Machine Learning Experimental Design 102
This post is part of a series of posts about experimental design in machine learning: Experimental design 101
The problem behind the split.
Shuffling your dataset and split in train/test is not always the best approach. Train and test datasets need some degree of similarity (both need to follow the same distribution), otherwise it would impossible for the model to achieve a decent performance on test (see the model performance mismatch problem). But, on the other hand, if the examples are too similar in both datasets, then you could not assure a real generalization of your model. See this post with a simple and straighforward example of wrong random splits.
Obviously, a good practice is to visualize the distribution of both (train and test) datasets. In particular the target variable distribution. However, there are some other alternatives to analyze the difference between both datasets. I run into several practical strategies, which I enumerate as follows:
The caret package for R language implements two types of split: the first uses the distribution of your target variable (dependent variable). For classification problem, you can have a certain guarantee that all your classes will be present in your testset. However, all the examples present in testset could be very similar to train and their correct class prediction could be straightforward. Alternatively, the second is based on the information provided by the descriptor variables. For creating sub–samples using a maximum dissimilarity caret implements the approach published in Willett,1999. On the other hand, this last split strategy has the problem of not guaranteeing all the classes are present in your test set. As you can see, both approaches have their pro and cons and you probably will need to implement something in between.
An interesting and straightforward technique for analyzing the differences between your train and test set is to run a model for predicting whether a given example belongs to train or test sets. If the model shows high accuracy in classifying each example to the its dataset, then we can be sure they are quite different.
Another interesting approach used for classification is to do a regression analysis using the labels from training to predict the labels from test (and vice versa). Then you can use the coefficient of determination \(R^2\) to analyze the correlation between both datasets.
If you are performing some sort of cross validation, it is interesting to remember the approach suggested in the ESL quoted below:
An obvious, but often ignored, dictum is that \(Err_{cval}\) is more believable if the test set is further separated from the training set. “Further” has a clear meaning in studies with a time or location factor, but not necessarily in general. For J -fold cross-validation, separation is improved by removing contiguous blocks of \(N/J\) cases for each group, rather than by random selection, but the amount of separation is still limited, making \(Err_{ccv}\) less believable than a suitably constructed \(Err_{cval}\).
Be caution when using Cross Validation(CV)
As stated in ESL, CV provides you with an reasonable good estimator of your model performance for unseen examples. However, such estimation can suffer when you apply a transformation to your TRAINING data. The figure below shows the classical experimental design followed when you apply some kind of transformation to your TRAINING dataset. An example of such transformation could be scaling/centering your data using the maximum value for some variable present in training dataset or (UP/DOWN)sampling for dealing with unbalanced classes.
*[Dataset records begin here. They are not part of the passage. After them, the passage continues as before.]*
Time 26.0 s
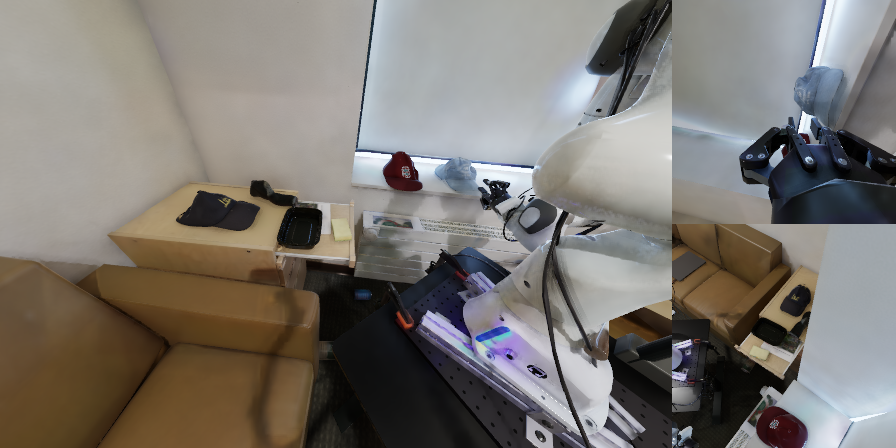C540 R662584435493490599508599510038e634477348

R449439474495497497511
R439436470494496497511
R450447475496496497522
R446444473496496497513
In any case, it is important that the portion of your training set used for validating during the CV remains in it original state (i.e. without any transformation). Otherwise, the CV report would not provide you with accurate information and in some cases you could finish with not necessarily the best model. (Note that stablishing the best model is a whole different problem 😱 )
Again the caret package for R language provides you with a set of tools for dealing with such situation. In particular, caret discuses the problem of down/up sampling inside resampling and according to the documentation, an estimator closer to the real model performance in test is obtained when avoiding any transformation in the k-fold used for validation.
To sum up, the same precautions you have to avoid being influenced by test set information should be followed for the k-fold used for validation during the CV. Otherwise, the whole model selection process could be affected..